ADHD Among Youth On The Rise..NOT SO FAST!!!!

28 08 2008

The headline is all over the place: ADHD Is on the Rise. ADHD has increased 1997-2006. A new survey from the CDC/National Center for Health Statistics says it’s so.

I can’t and won’t believe the conclusions of this survey.

I’m not saying that ADHD is or is not on the rise (in fact, soon I’ll talk about how common ADHD is!), but I am frustrated by headlines and so-called
“national studies” that are inaccurate and weak.

This study found:

  • 9% of children have ADHD

  • Boys had ADHD more often than girls

  • White and Black children have ADHD more than Hispanic children

  • Children with Medicaid have ADHD more than uninsured or privately insured children

This study (and the headlines) forget to emphasize that they consider a child as suffering from ADHD if “a doctor or health professional ever told the parent that their child had ADHD….

I think that is crazy.

Just because a doctor SAID a youth has ADHD in no way means the youth ACTUALLY HAS the disorder. In fact, they aren’t even saying that a “mental health professional” said the youth had ADHD.

In this day and age of managed care, the burden on pediatricians and family physicians to assess and treat mental health disorders during brief time-limited visits, and health professionals lack of training in psychological testing-the rate of over, under and mis-diagnosis of mental health disorders among youth is becoming epidemic.

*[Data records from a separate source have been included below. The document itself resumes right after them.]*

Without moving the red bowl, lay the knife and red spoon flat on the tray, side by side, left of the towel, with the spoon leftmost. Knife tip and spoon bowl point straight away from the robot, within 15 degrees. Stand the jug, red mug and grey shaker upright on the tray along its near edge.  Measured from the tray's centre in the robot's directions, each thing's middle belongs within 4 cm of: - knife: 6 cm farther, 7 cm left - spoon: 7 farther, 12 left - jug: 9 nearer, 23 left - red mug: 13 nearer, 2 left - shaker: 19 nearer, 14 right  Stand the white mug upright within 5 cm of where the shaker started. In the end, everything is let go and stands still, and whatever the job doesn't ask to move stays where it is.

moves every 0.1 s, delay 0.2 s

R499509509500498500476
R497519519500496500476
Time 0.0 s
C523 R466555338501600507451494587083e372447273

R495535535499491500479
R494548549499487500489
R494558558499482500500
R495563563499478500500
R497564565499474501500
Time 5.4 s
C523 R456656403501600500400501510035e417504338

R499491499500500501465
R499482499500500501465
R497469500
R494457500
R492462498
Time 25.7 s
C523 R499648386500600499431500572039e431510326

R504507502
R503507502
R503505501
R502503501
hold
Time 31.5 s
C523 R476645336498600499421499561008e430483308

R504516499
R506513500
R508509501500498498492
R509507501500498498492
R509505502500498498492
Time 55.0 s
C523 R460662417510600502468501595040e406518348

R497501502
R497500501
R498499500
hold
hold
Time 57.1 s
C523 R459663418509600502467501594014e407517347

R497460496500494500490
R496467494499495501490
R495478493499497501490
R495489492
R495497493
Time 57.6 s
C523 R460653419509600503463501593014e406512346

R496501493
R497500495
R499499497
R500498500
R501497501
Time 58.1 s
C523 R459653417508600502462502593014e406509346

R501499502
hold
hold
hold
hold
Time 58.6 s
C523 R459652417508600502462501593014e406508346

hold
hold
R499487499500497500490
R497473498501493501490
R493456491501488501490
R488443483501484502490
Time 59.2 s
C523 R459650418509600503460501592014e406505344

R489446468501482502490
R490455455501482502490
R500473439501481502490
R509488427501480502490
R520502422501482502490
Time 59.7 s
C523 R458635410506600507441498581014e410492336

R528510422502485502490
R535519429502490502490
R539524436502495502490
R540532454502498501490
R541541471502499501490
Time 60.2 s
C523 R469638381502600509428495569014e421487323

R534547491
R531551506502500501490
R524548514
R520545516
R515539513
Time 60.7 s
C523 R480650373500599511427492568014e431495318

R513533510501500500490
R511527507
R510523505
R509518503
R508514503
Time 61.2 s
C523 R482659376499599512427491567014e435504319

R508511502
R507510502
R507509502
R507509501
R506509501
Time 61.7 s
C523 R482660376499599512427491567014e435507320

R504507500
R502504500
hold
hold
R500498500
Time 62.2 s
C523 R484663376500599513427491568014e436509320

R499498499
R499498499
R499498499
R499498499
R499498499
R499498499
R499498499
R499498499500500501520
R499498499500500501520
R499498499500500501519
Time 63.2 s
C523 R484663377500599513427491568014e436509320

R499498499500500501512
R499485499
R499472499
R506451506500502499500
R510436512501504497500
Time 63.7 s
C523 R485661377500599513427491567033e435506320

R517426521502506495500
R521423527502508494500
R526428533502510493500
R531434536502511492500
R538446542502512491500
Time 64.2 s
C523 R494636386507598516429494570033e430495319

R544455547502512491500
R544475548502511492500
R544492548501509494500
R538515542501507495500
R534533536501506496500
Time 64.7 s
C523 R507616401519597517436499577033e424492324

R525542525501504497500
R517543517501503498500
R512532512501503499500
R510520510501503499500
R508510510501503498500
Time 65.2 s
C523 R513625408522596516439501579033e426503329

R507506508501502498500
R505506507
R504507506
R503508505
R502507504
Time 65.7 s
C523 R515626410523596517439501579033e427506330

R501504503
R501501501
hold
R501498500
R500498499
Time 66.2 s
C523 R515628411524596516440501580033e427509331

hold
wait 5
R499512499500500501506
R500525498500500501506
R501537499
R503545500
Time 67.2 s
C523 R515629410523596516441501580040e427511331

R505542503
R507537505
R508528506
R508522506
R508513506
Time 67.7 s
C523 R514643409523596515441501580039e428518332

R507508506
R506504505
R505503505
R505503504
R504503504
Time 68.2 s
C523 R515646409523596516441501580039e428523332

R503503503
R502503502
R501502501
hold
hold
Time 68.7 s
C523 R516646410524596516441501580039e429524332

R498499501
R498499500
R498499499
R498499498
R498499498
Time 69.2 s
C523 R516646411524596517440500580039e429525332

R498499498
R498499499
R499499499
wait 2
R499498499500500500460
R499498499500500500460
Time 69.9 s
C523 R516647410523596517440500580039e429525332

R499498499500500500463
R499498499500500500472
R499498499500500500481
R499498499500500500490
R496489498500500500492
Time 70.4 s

Anxiety looks like ADHD. Drug use can look like ADHD. The manic phase of Bipolar Disorder can look like ADHD. Hyperthyroidism can look like ADHD. Chronic lack of sleep can look like ADHD. A child who is being abused or neglected can look as if they have ADHD. Some children are more hyperactive or distractible than their siblings or peers-they don’t necessarily have ADHD.

Did each of these doctors rule out all these other potential causes? Did they interview the child, the parents, teachers, school counselors and other adults familiar with the youth’s behavior?

We don’t know.

This survey tells us what percentage of youth have been DIAGNOSED with ADHD. Many of them may not truly have the disorder. And there are likely plenty of youth walking around suffering from ADHD, but nobody has diagnosed them yet. So this survey tells us nothing about the how many youth TRULY HAVE ADHD.


1)    Doctors DIAGNOSE ADHD more often in boys (What about all the girls with ADHD walking around undiagnosed and untreated—the survey doesn’t mention them)

2)    Hispanic youth DIAGNOSED with ADHD less. Due to the stigma related to mental illness in the Hispanic community, is it possible parents are not seeking help from “doctors” for their child’s emotional or behavioral problems? (this study tells us nothing about the true rate of ADHD among Hispanic youth)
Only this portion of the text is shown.